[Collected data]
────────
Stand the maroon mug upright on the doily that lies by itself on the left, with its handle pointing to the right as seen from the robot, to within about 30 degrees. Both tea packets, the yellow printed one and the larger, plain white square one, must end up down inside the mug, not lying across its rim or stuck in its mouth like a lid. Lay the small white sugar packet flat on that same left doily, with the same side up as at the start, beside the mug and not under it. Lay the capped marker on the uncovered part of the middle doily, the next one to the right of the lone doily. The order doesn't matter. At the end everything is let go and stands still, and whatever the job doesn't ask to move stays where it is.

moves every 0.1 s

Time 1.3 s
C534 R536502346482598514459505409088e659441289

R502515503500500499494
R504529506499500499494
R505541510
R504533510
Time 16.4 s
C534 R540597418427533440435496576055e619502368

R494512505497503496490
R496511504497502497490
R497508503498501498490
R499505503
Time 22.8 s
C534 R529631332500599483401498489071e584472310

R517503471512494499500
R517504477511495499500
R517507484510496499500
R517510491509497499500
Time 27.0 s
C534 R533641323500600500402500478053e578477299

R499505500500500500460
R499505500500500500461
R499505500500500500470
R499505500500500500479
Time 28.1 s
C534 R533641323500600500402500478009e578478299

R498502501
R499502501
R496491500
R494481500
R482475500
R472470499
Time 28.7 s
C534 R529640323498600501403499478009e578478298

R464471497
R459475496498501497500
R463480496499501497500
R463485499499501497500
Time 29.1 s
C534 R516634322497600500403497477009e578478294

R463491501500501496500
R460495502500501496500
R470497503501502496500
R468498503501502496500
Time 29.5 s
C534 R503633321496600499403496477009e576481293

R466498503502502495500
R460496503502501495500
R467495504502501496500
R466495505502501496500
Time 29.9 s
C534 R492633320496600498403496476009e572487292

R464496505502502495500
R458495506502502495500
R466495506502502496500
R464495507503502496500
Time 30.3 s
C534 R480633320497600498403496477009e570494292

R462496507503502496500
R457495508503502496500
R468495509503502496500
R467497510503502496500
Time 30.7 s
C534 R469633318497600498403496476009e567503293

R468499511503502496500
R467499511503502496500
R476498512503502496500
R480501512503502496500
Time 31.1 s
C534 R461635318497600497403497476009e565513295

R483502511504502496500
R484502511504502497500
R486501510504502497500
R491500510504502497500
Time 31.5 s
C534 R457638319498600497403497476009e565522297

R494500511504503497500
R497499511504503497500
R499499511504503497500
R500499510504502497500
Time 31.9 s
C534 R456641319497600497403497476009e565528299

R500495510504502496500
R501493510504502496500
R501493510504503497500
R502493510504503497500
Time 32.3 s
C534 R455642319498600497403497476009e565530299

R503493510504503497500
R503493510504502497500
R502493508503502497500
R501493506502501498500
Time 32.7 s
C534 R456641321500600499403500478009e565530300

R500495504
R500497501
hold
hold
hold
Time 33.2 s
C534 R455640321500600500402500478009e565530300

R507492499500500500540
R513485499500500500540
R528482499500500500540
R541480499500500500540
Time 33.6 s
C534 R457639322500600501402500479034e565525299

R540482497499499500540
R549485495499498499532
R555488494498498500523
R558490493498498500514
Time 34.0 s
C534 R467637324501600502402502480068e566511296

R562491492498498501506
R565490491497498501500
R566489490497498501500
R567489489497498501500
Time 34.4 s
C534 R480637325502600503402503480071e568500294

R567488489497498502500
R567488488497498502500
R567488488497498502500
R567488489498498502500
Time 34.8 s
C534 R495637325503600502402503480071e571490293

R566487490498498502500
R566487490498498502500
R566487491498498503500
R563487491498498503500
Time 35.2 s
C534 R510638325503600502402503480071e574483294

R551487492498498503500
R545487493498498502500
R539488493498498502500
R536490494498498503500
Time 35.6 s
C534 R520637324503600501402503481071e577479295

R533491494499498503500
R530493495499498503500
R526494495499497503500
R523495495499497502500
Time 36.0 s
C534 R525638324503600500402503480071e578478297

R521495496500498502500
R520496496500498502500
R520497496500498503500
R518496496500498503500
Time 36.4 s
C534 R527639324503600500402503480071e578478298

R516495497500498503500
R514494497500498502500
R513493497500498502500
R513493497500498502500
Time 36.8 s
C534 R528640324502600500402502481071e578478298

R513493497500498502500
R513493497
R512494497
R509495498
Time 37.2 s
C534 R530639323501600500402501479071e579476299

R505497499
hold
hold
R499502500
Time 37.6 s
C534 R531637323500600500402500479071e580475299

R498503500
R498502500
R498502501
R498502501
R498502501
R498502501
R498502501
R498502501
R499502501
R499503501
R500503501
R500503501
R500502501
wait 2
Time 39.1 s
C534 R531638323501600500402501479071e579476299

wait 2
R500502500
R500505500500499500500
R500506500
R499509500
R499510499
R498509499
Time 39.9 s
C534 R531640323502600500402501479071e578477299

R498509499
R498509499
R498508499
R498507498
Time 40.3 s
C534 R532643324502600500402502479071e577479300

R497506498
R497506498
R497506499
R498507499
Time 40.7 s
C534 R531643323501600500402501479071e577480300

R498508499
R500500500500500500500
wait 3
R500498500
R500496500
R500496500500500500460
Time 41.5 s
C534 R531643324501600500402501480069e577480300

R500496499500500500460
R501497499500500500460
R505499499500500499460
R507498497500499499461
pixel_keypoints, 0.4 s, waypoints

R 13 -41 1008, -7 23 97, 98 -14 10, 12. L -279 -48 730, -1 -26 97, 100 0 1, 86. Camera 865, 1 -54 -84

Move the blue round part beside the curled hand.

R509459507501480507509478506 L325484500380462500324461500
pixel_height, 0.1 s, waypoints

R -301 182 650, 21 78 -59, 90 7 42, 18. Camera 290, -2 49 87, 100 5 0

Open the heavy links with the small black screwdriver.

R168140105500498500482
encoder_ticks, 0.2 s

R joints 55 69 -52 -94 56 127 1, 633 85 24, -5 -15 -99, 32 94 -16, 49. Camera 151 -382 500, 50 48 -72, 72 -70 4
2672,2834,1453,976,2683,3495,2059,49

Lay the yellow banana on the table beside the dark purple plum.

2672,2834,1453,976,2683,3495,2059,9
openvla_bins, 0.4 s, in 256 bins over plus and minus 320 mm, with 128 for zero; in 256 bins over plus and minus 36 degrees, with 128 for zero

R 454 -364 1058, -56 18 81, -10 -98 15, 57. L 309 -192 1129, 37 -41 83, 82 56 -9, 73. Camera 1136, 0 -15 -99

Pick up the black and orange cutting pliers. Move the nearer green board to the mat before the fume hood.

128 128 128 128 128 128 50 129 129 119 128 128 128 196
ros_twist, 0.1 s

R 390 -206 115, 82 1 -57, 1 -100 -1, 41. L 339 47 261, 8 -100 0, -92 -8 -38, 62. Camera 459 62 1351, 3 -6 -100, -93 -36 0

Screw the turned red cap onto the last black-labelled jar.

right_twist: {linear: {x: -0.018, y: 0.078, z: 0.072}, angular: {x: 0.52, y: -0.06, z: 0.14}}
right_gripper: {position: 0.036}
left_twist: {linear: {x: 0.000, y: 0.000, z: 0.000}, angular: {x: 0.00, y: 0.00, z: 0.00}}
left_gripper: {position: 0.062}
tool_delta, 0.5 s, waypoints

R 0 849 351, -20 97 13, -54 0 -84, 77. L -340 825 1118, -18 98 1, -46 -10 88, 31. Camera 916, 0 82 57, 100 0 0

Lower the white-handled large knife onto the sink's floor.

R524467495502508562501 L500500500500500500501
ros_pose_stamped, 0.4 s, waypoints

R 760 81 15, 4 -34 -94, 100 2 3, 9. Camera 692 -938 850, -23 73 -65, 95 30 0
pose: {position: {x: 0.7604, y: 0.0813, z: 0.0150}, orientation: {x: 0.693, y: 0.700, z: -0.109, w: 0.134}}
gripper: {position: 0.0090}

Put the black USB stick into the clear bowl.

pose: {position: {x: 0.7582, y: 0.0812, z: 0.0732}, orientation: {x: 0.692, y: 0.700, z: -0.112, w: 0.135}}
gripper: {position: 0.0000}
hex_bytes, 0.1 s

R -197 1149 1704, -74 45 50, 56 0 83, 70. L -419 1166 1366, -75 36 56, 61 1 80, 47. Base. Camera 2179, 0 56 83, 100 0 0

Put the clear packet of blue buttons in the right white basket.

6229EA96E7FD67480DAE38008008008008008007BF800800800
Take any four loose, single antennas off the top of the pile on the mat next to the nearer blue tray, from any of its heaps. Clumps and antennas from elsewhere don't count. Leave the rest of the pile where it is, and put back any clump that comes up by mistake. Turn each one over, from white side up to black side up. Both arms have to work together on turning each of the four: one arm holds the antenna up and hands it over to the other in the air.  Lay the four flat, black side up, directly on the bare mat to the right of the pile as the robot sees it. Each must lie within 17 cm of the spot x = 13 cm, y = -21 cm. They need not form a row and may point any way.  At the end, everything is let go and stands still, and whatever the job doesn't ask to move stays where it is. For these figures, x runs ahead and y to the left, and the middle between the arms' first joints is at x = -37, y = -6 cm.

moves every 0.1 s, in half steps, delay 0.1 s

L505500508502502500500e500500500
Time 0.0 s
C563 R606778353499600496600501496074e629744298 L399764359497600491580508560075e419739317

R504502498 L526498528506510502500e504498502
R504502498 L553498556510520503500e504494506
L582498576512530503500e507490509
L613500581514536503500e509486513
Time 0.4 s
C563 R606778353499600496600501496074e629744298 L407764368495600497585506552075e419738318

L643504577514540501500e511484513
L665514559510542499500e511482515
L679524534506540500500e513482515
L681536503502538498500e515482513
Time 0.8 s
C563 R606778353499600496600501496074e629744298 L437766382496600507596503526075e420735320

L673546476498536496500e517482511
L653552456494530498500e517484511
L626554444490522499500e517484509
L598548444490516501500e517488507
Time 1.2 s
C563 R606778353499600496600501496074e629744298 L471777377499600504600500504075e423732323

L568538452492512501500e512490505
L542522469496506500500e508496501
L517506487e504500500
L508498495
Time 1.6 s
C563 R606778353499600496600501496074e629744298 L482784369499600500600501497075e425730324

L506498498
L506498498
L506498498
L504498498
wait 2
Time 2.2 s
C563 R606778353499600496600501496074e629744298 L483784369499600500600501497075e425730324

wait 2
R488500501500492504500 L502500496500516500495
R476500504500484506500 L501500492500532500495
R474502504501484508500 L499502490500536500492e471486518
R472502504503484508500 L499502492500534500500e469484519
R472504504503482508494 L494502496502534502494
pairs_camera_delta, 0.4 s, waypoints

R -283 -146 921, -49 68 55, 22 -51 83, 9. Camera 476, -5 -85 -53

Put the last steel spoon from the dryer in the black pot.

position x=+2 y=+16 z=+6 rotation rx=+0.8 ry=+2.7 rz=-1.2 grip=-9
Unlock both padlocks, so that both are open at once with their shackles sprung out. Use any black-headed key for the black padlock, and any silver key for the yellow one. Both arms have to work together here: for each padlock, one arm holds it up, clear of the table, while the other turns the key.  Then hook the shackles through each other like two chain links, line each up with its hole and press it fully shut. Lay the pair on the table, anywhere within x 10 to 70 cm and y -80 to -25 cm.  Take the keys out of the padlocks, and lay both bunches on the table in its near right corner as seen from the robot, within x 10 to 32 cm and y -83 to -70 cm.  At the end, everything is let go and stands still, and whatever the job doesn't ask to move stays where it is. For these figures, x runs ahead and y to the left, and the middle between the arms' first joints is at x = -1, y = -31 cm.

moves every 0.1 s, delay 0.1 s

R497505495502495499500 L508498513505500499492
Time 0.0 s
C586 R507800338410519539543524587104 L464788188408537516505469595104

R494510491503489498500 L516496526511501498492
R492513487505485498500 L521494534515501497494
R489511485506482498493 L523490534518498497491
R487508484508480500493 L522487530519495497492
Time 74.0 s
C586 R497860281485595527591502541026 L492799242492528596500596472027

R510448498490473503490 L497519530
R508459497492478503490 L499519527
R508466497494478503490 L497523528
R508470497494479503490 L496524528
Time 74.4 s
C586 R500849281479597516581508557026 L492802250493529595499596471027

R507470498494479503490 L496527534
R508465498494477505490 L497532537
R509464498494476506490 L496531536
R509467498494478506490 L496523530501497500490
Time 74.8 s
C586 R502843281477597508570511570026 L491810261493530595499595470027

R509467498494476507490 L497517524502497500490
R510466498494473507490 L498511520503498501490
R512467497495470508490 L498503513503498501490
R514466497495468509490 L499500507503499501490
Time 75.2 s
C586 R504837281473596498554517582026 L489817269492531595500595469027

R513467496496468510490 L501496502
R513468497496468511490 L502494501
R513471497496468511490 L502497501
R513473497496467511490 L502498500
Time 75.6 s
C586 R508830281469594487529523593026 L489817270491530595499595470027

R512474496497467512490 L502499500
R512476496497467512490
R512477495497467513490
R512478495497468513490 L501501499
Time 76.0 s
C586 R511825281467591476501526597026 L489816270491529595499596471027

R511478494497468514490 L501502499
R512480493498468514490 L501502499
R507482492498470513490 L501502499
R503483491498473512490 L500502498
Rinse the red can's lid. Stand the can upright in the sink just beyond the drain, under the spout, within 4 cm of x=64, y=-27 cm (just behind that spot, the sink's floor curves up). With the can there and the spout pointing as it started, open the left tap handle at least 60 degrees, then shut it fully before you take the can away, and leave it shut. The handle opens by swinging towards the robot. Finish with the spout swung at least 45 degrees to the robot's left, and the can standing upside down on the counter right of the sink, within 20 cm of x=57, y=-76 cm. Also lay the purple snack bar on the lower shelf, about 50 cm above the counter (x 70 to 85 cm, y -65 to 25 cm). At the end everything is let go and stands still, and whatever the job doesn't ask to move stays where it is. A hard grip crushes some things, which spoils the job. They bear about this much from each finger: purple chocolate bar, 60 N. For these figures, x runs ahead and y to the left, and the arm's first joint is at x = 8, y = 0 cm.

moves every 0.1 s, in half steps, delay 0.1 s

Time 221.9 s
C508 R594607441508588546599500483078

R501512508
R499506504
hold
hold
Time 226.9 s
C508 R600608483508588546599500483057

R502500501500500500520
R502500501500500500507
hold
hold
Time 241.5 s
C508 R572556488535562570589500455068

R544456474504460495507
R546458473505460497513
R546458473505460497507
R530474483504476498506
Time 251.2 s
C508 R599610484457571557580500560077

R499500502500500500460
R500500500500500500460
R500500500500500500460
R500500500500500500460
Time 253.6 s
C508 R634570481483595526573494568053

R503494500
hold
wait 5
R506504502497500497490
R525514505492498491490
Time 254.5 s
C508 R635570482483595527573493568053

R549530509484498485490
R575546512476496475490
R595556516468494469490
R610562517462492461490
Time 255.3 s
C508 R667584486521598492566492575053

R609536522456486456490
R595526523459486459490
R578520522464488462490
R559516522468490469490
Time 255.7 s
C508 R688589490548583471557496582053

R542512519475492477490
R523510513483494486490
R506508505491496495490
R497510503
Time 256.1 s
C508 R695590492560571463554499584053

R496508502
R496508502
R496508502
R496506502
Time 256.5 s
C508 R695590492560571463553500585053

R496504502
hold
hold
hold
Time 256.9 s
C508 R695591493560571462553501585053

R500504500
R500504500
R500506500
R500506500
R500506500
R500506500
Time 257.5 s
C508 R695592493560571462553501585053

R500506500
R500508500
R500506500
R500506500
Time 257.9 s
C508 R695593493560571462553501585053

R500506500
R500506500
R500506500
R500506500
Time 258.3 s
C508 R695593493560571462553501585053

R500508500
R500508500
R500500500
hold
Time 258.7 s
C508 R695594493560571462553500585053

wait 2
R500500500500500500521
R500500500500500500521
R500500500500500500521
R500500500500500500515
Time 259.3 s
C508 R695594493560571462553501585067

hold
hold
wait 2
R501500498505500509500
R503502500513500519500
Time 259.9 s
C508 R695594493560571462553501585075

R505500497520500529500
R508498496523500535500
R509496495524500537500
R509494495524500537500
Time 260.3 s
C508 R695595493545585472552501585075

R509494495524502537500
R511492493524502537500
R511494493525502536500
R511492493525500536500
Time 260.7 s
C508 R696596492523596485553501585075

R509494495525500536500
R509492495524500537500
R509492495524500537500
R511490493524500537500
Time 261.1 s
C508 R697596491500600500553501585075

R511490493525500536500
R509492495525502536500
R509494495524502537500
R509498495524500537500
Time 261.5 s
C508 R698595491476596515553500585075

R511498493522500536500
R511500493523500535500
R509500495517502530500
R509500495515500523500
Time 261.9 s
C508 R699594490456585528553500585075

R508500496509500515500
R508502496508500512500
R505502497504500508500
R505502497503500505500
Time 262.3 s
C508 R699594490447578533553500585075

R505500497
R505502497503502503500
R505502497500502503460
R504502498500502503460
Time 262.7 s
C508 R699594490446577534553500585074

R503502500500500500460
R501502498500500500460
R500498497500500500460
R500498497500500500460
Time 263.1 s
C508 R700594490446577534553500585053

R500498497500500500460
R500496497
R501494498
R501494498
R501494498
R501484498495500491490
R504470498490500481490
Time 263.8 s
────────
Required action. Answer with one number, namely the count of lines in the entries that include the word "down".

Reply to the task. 2